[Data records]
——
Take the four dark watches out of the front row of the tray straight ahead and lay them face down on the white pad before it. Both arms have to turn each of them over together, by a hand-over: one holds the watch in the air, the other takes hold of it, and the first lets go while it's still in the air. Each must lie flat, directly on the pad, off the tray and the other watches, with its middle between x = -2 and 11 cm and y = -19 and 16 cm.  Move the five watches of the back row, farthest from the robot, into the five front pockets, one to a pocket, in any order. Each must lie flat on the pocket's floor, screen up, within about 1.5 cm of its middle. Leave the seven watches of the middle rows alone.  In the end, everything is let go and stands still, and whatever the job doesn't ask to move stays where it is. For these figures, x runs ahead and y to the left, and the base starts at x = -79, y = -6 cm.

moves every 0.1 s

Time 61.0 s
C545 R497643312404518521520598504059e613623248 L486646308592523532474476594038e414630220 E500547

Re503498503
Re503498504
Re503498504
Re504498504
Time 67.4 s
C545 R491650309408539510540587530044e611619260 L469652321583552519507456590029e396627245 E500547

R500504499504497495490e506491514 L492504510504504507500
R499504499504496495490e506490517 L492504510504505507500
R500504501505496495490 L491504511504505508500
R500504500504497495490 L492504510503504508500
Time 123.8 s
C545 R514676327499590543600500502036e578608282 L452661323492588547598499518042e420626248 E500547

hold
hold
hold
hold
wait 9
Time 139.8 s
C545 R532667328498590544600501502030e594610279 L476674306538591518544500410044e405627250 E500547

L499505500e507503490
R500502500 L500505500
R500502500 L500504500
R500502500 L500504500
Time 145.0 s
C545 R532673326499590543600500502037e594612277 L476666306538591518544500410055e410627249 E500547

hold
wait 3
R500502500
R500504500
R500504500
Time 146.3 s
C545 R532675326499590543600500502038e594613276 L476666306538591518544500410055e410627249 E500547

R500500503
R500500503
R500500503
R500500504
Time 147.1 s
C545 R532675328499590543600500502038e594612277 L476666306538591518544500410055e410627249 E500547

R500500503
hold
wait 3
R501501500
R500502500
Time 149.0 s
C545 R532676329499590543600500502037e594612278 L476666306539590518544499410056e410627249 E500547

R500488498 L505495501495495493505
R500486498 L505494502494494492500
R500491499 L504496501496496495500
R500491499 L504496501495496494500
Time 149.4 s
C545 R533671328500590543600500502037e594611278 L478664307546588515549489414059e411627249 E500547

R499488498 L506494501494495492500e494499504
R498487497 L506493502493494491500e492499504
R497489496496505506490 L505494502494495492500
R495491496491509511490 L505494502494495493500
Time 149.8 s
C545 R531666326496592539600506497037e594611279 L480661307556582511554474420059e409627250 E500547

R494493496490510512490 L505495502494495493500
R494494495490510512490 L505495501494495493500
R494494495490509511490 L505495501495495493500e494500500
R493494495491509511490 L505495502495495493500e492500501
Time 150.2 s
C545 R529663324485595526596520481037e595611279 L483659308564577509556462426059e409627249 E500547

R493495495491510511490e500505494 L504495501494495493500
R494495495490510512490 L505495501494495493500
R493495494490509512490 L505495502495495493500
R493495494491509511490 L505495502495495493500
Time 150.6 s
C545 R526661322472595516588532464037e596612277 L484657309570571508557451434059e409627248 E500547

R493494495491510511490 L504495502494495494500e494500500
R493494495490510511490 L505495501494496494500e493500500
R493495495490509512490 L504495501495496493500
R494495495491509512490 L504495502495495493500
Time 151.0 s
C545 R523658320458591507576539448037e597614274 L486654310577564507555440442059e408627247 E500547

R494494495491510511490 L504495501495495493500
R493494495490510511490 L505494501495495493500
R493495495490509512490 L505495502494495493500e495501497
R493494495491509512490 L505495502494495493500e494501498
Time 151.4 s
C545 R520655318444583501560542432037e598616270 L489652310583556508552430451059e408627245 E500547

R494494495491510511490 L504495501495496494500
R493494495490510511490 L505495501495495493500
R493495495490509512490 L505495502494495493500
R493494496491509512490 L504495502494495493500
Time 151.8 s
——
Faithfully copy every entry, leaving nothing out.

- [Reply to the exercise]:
Take the four dark watches out of the front row of the tray straight ahead and lay them face down on the white pad before it. Both arms have to turn each of them over together, by a hand-over: one holds the watch in the air, the other takes hold of it, and the first lets go while it's still in the air. Each must lie flat, directly on the pad, off the tray and the other watches, with its middle between x = -2 and 11 cm and y = -19 and 16 cm.  Move the five watches of the back row, farthest from the robot, into the five front pockets, one to a pocket, in any order. Each must lie flat on the pocket's floor, screen up, within about 1.5 cm of its middle. Leave the seven watches of the middle rows alone.  In the end, everything is let go and stands still, and whatever the job doesn't ask to move stays where it is. For these figures, x runs ahead and y to the left, and the base starts at x = -79, y = -6 cm.

moves every 0.1 s

Time 61.0 s
C545 R497643312404518521520598504059e613623248 L486646308592523532474476594038e414630220 E500547

Re503498503
Re503498504
Re503498504
Re504498504
Time 67.4 s
C545 R491650309408539510540587530044e611619260 L469652321583552519507456590029e396627245 E500547

R500504499504497495490e506491514 L492504510504504507500
R499504499504496495490e506490517 L492504510504505507500
R500504501505496495490 L491504511504505508500
R500504500504497495490 L492504510503504508500
Time 123.8 s
C545 R514676327499590543600500502036e578608282 L452661323492588547598499518042e420626248 E500547

hold
hold
hold
hold
wait 9
Time 139.8 s
C545 R532667328498590544600501502030e594610279 L476674306538591518544500410044e405627250 E500547

L499505500e507503490
R500502500 L500505500
R500502500 L500504500
R500502500 L500504500
Time 145.0 s
C545 R532673326499590543600500502037e594612277 L476666306538591518544500410055e410627249 E500547

hold
wait 3
R500502500
R500504500
R500504500
Time 146.3 s
C545 R532675326499590543600500502038e594613276 L476666306538591518544500410055e410627249 E500547

R500500503
R500500503
R500500503
R500500504
Time 147.1 s
C545 R532675328499590543600500502038e594612277 L476666306538591518544500410055e410627249 E500547

R500500503
hold
wait 3
R501501500
R500502500
Time 149.0 s
C545 R532676329499590543600500502037e594612278 L476666306539590518544499410056e410627249 E500547

R500488498 L505495501495495493505
R500486498 L505494502494494492500
R500491499 L504496501496496495500
R500491499 L504496501495496494500
Time 149.4 s
C545 R533671328500590543600500502037e594611278 L478664307546588515549489414059e411627249 E500547

R499488498 L506494501494495492500e494499504
R498487497 L506493502493494491500e492499504
R497489496496505506490 L505494502494495492500
R495491496491509511490 L505494502494495493500
Time 149.8 s
C545 R531666326496592539600506497037e594611279 L480661307556582511554474420059e409627250 E500547

R494493496490510512490 L505495502494495493500
R494494495490510512490 L505495501494495493500
R494494495490509511490 L505495501495495493500e494500500
R493494495491509511490 L505495502495495493500e492500501
Time 150.2 s
C545 R529663324485595526596520481037e595611279 L483659308564577509556462426059e409627249 E500547

R493495495491510511490e500505494 L504495501494495493500
R494495495490510512490 L505495501494495493500
R493495494490509512490 L505495502495495493500
R493495494491509511490 L505495502495495493500
Time 150.6 s
C545 R526661322472595516588532464037e596612277 L484657309570571508557451434059e409627248 E500547

R493494495491510511490 L504495502494495494500e494500500
R493494495490510511490 L505495501494496494500e493500500
R493495495490509512490 L504495501495496493500
R494495495491509512490 L504495502495495493500
Time 151.0 s
C545 R523658320458591507576539448037e597614274 L486654310577564507555440442059e408627247 E500547

R494494495491510511490 L504495501495495493500
R493494495490510511490 L505494501495495493500
R493495495490509512490 L505495502494495493500e495501497
R493494495491509512490 L505495502494495493500e494501498
Time 151.4 s
C545 R520655318444583501560542432037e598616270 L489652310583556508552430451059e408627245 E500547

R494494495491510511490 L504495501495496494500
R493494495490510511490 L505495501495495493500
R493495495490509512490 L505495502494495493500
R493494496491509512490 L504495502494495493500
Time 151.8 s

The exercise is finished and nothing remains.